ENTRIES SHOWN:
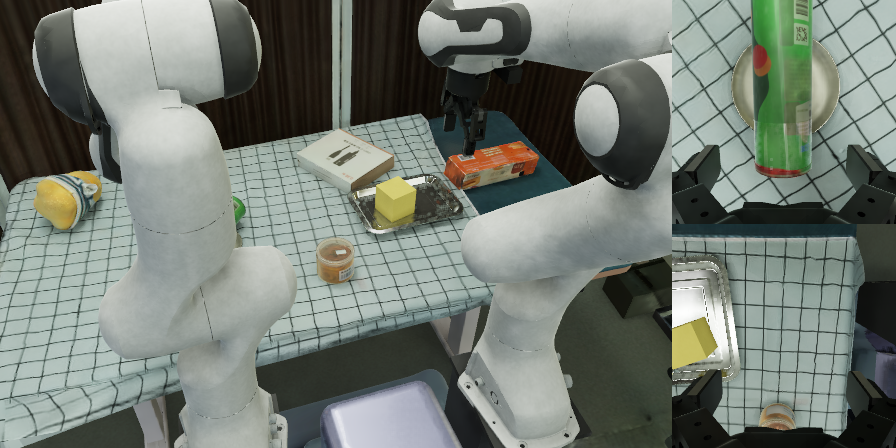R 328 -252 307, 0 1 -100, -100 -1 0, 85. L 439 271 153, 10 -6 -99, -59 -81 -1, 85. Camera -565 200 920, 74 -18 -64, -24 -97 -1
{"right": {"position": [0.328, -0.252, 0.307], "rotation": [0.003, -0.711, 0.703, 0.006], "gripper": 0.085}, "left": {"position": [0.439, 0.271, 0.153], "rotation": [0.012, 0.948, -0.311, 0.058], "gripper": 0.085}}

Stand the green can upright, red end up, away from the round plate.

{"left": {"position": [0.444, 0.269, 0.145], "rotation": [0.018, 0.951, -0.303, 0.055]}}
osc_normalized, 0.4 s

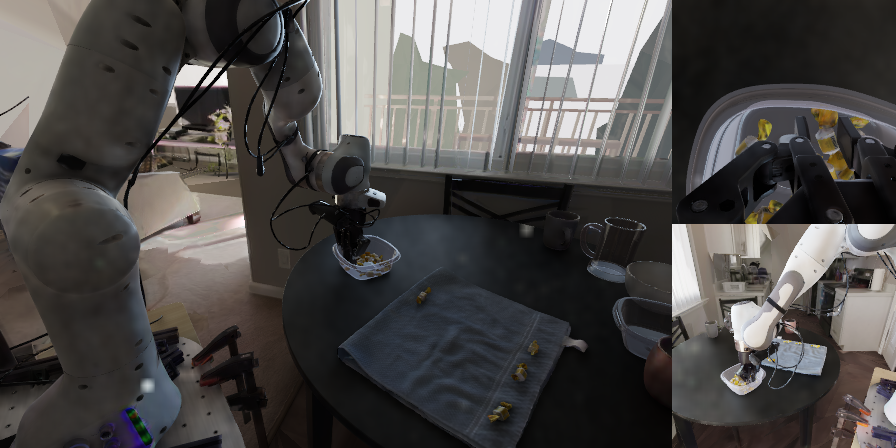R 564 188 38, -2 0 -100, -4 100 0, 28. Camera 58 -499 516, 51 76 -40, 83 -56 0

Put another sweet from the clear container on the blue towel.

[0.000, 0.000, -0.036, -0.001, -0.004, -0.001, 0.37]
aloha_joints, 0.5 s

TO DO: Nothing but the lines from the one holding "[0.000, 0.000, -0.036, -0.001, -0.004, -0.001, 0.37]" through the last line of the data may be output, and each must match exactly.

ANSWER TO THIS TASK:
[0.000, 0.000, -0.036, -0.001, -0.004, -0.001, 0.37]
aloha_joints, 0.5 s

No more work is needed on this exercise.